Top Abstract Introduction Materials and Methods Results Discussion References

 
Metastases, growth of the tumor cells at secondary sites, are determined by a complex cascade of events that involves both cancer cells and multiple factors produced by the host organism (1). Modulation of expression of numerous genes and their products is involved in this process.

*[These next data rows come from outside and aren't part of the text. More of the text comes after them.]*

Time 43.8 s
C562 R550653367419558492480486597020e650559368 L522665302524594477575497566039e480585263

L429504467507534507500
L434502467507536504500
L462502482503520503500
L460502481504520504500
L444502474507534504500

Implication of S100A4 in metastatic tumor progression has been shown by the introduction of the S100A4 gene into nonmetastatic cell lines or the suppression of its activity in metastatic ones (2). Overexpression of the S100A4 gene in transgenic mice also showed its metastasis-promoting activity (3, 4). Recently it has been shown that tumors of double transgenic mice bearing polyoma virus middle-T antigen (PyV-mT mice) and S100A4-null allele exhibited reduced level of metastasis (5). Furthermore, numerous clinical studies showed a correlation between S100A4 expression and a poor prognostic outcome in a variety of human cancers, confirming the importance of S100A4 in cancer progression (6–12).

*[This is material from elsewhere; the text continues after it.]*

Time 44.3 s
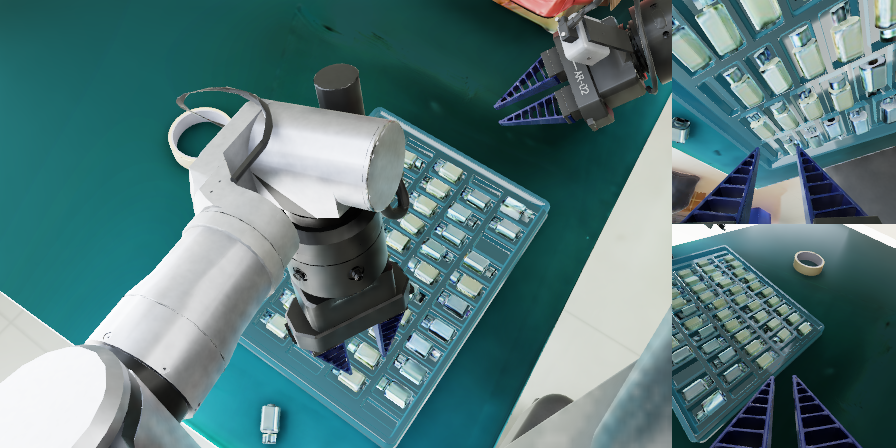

S100A4 belongs to the S100 family of small Ca²⁺-binding proteins. Members of this family have been implicated in cytoskeletal-membrane interactions, calcium signal transduction, and cellular growth and differentiation (13). The most unusual characteristic of S100 proteins, including S100A4, is their ability to act both intra- and extracellularly. Interaction with a heavy chain of nonmuscle myosin suggests its participation in the stimulation of cell motility (14, 15). Overexpression of S100A4 indeed leads to an increase of invasiveness and motility of the cancer cells (16, 17). Interaction with liprinß-1, another S100A4 target, suggests its participation in cell adhesion (18). S100A4 interacts also with the tumor suppressor p53 and regulates its trans-activating function (19). Functional significance of this interaction was confirmed by analysis of S100A4-null mice showing enhanced levels of spontaneous tumor development and decreased apoptosis in response to genotoxic stress (20). Tumors developed in these mice were nonmetastatic. Recently, the methionine aminopeptidase was described as a new target for S100A4 (21). An association between S100A4 expression, matrix metalloproteinase (MMP) activity, and metastatic potential of human tumor cells has also been reported (22, 23). These observations raised the possibility that S100A4 participates in metastasis by interfering with cell motility, invasion, adhesion, and apoptosis. As an extracellular protein, S100A4 stimulates neurite outgrowth and survival as well as migration of astrocytic tumor cells (24–26). It also acts as an angiogenic factor by stimulating the motility and invasiveness of endothelial cells via activation of MMP production (27, 28). This characteristic of S100A4 in turn might contribute to its metastasis-promoting function.

S100A4 is markedly up-regulated in activated fibroblasts both in normal conditions (e.g., wound healing) and in tumor stroma (3, 29). Cocultivation of fibroblasts and tumor cells stimulates the release of S100A4 from fibroblasts. Moreover, application of recombinant S100A4 was able to confer a metastatic phenotype on tumor cells (30). These findings imply that S100A4, when released into the extracellular compartment, contributes to tumor progression by creating a favorable microenvironment for tumor invasion and neovascularization.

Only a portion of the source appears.